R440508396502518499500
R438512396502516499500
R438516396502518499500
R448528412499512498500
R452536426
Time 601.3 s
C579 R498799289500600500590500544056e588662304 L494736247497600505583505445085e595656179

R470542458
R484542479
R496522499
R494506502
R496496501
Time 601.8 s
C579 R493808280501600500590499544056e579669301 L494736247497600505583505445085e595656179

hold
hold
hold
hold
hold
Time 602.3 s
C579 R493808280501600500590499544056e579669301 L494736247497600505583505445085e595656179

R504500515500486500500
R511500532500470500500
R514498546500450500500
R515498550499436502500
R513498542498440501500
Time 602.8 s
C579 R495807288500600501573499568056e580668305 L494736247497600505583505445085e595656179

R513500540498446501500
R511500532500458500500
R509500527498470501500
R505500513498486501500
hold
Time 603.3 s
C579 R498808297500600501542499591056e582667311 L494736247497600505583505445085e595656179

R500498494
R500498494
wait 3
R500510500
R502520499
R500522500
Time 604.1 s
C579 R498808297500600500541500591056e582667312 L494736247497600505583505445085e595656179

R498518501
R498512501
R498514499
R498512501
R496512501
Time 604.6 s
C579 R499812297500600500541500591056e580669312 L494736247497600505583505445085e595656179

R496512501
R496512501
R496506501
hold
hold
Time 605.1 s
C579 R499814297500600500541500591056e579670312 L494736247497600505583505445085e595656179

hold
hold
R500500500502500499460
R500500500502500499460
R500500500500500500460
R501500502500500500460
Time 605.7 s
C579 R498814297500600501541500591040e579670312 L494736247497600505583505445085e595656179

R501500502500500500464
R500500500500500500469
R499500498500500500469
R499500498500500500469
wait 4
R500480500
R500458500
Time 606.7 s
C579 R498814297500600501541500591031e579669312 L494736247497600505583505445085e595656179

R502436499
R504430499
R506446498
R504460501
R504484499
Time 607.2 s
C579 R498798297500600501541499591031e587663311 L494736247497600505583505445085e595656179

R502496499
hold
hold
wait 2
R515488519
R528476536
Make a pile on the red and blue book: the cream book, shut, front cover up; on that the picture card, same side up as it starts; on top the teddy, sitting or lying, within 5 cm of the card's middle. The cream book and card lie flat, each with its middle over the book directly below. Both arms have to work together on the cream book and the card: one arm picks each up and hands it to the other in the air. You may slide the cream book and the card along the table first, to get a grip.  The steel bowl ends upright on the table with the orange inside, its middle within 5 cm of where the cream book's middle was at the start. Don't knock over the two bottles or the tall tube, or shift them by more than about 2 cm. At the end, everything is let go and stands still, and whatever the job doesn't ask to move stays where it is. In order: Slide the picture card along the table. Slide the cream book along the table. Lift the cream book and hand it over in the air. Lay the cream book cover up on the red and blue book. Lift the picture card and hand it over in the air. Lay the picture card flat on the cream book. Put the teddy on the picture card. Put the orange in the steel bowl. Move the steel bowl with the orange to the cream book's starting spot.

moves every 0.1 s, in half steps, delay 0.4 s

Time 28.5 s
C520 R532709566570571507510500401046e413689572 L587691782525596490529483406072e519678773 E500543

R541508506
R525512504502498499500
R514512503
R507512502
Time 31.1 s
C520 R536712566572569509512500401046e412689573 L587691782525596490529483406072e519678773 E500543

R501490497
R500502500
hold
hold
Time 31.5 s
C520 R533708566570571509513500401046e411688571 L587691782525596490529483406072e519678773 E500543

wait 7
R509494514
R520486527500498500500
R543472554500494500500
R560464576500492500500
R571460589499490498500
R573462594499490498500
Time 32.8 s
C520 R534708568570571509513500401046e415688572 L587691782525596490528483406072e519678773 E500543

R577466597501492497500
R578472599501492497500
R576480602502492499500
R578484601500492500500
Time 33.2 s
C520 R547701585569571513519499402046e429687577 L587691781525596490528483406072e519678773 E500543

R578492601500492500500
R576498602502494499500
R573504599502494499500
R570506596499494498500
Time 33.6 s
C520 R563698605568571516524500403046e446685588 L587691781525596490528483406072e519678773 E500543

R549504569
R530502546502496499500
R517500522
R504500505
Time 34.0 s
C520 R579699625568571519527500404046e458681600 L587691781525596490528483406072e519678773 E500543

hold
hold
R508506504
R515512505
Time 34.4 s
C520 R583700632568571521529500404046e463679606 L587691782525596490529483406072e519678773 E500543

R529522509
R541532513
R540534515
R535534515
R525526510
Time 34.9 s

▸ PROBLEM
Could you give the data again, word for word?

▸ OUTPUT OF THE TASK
R440508396502518499500
R438512396502516499500
R438516396502518499500
R448528412499512498500
R452536426
Time 601.3 s
C579 R498799289500600500590500544056e588662304 L494736247497600505583505445085e595656179

R470542458
R484542479
R496522499
R494506502
R496496501
Time 601.8 s
C579 R493808280501600500590499544056e579669301 L494736247497600505583505445085e595656179

hold
hold
hold
hold
hold
Time 602.3 s
C579 R493808280501600500590499544056e579669301 L494736247497600505583505445085e595656179

R504500515500486500500
R511500532500470500500
R514498546500450500500
R515498550499436502500
R513498542498440501500
Time 602.8 s
C579 R495807288500600501573499568056e580668305 L494736247497600505583505445085e595656179

R513500540498446501500
R511500532500458500500
R509500527498470501500
R505500513498486501500
hold
Time 603.3 s
C579 R498808297500600501542499591056e582667311 L494736247497600505583505445085e595656179

R500498494
R500498494
wait 3
R500510500
R502520499
R500522500
Time 604.1 s
C579 R498808297500600500541500591056e582667312 L494736247497600505583505445085e595656179

R498518501
R498512501
R498514499
R498512501
R496512501
Time 604.6 s
C579 R499812297500600500541500591056e580669312 L494736247497600505583505445085e595656179

R496512501
R496512501
R496506501
hold
hold
Time 605.1 s
C579 R499814297500600500541500591056e579670312 L494736247497600505583505445085e595656179

hold
hold
R500500500502500499460
R500500500502500499460
R500500500500500500460
R501500502500500500460
Time 605.7 s
C579 R498814297500600501541500591040e579670312 L494736247497600505583505445085e595656179

R501500502500500500464
R500500500500500500469
R499500498500500500469
R499500498500500500469
wait 4
R500480500
R500458500
Time 606.7 s
C579 R498814297500600501541500591031e579669312 L494736247497600505583505445085e595656179

R502436499
R504430499
R506446498
R504460501
R504484499
Time 607.2 s
C579 R498798297500600501541499591031e587663311 L494736247497600505583505445085e595656179

R502496499
hold
hold
wait 2
R515488519
R528476536
Make a pile on the red and blue book: the cream book, shut, front cover up; on that the picture card, same side up as it starts; on top the teddy, sitting or lying, within 5 cm of the card's middle. The cream book and card lie flat, each with its middle over the book directly below. Both arms have to work together on the cream book and the card: one arm picks each up and hands it to the other in the air. You may slide the cream book and the card along the table first, to get a grip.  The steel bowl ends upright on the table with the orange inside, its middle within 5 cm of where the cream book's middle was at the start. Don't knock over the two bottles or the tall tube, or shift them by more than about 2 cm. At the end, everything is let go and stands still, and whatever the job doesn't ask to move stays where it is. In order: Slide the picture card along the table. Slide the cream book along the table. Lift the cream book and hand it over in the air. Lay the cream book cover up on the red and blue book. Lift the picture card and hand it over in the air. Lay the picture card flat on the cream book. Put the teddy on the picture card. Put the orange in the steel bowl. Move the steel bowl with the orange to the cream book's starting spot.

moves every 0.1 s, in half steps, delay 0.4 s

Time 28.5 s
C520 R532709566570571507510500401046e413689572 L587691782525596490529483406072e519678773 E500543

R541508506
R525512504502498499500
R514512503
R507512502
Time 31.1 s
C520 R536712566572569509512500401046e412689573 L587691782525596490529483406072e519678773 E500543

R501490497
R500502500
hold
hold
Time 31.5 s
C520 R533708566570571509513500401046e411688571 L587691782525596490529483406072e519678773 E500543

wait 7
R509494514
R520486527500498500500
R543472554500494500500
R560464576500492500500
R571460589499490498500
R573462594499490498500
Time 32.8 s
C520 R534708568570571509513500401046e415688572 L587691782525596490528483406072e519678773 E500543

R577466597501492497500
R578472599501492497500
R576480602502492499500
R578484601500492500500
Time 33.2 s
C520 R547701585569571513519499402046e429687577 L587691781525596490528483406072e519678773 E500543

R578492601500492500500
R576498602502494499500
R573504599502494499500
R570506596499494498500
Time 33.6 s
C520 R563698605568571516524500403046e446685588 L587691781525596490528483406072e519678773 E500543

R549504569
R530502546502496499500
R517500522
R504500505
Time 34.0 s
C520 R579699625568571519527500404046e458681600 L587691781525596490528483406072e519678773 E500543

hold
hold
R508506504
R515512505
Time 34.4 s
C520 R583700632568571521529500404046e463679606 L587691782525596490529483406072e519678773 E500543

R529522509
R541532513
R540534515
R535534515
R525526510
Time 34.9 s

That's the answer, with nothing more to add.